Stage 3.5: Post-processors
After the judge pipeline completes, eight post-processors run. These modules handle tasks that depend on outputs from earlier stages: schema audit (reads crawl JSON-LD data), aggregator presence (runs DuckDuckGo searches), citation extraction (parses raw provider responses), hallucination logging (reads fact-archaeology output), loop threshold velocity (compares to prior audits), query intent classification, perception analysis, and counterfactual prediction (calls the LightGBM sidecar).
The competitive decomposition post-processor also runs here. It takes the scores from all 15 capabilities and breaks the difference between your brand and each competitor into a 6-component waterfall, showing exactly which capabilities drive the gap.
Stage 4: Score and Store
The scoring engine computes a weighted average across all dimensions. Weights sum to 1.0: traditional SEO accounts for 0.14, the judge pipeline for 0.20, and the 15 mechanism capabilities for 0.66. The result is an overall score (0 to 100) and a letter grade (A+ through F).
Issues are extracted from every module that flagged problems. Each issue is written to the audit_issues table with a severity level (critical, warning, info), a category, and a recommended fix. The judge output (E-E-A-T analysis, AIO simulation, synthesis) persists as structured JSONB in the audits row.

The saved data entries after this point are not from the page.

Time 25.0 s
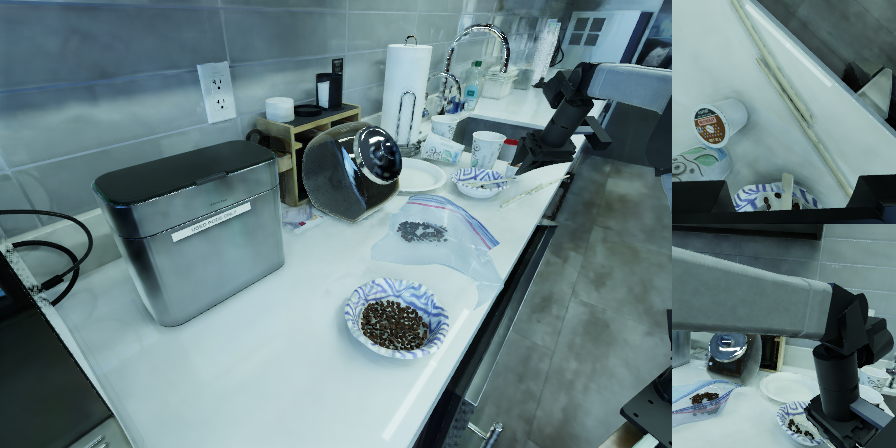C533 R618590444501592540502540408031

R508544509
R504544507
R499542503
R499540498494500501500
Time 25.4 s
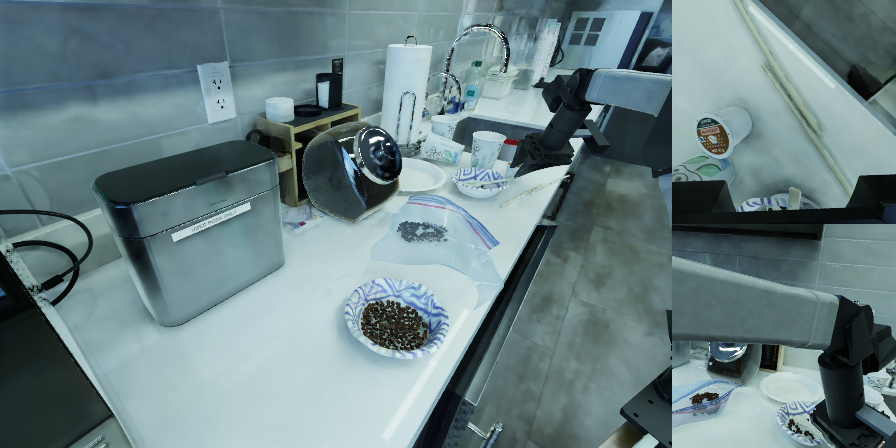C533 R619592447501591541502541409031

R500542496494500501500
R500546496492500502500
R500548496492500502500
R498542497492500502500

A cache entry is written with a 48-hour TTL. If the same URL is audited again within that window, the cached result is returned immediately. The full audit is reconstructable from the database. Every prompt sent to every model, every response received, every calculation, and every raw signal is stored and exposed through the Receipts tab.

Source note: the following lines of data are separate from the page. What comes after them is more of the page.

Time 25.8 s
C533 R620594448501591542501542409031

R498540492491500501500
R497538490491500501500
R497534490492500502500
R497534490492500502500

Data Source Waterfall (v6.2)
Several capabilities depend on external data sources: entity resolution needs knowledge graph APIs, aggregator presence needs search engines, chunk gaps needs competitor page content, and the retrieval pool can optionally pull from Reddit and Hacker News.
The data source waterfall (introduced in v6.2) provides ordered stacks of sources for each data need. The dispatcher tries sources in order, free to paid, with five gates per attempt: environment key present, paid tier allowed, daily budget remaining, per-request budget remaining, and per-source quota plus circuit breaker. Every attempt (success or skip) writes a row to audit_source_calls so the fallback chain is fully traceable. When the waterfall is disabled, every consumer falls back to pre-v6.2 single-source logic with no breakage risk.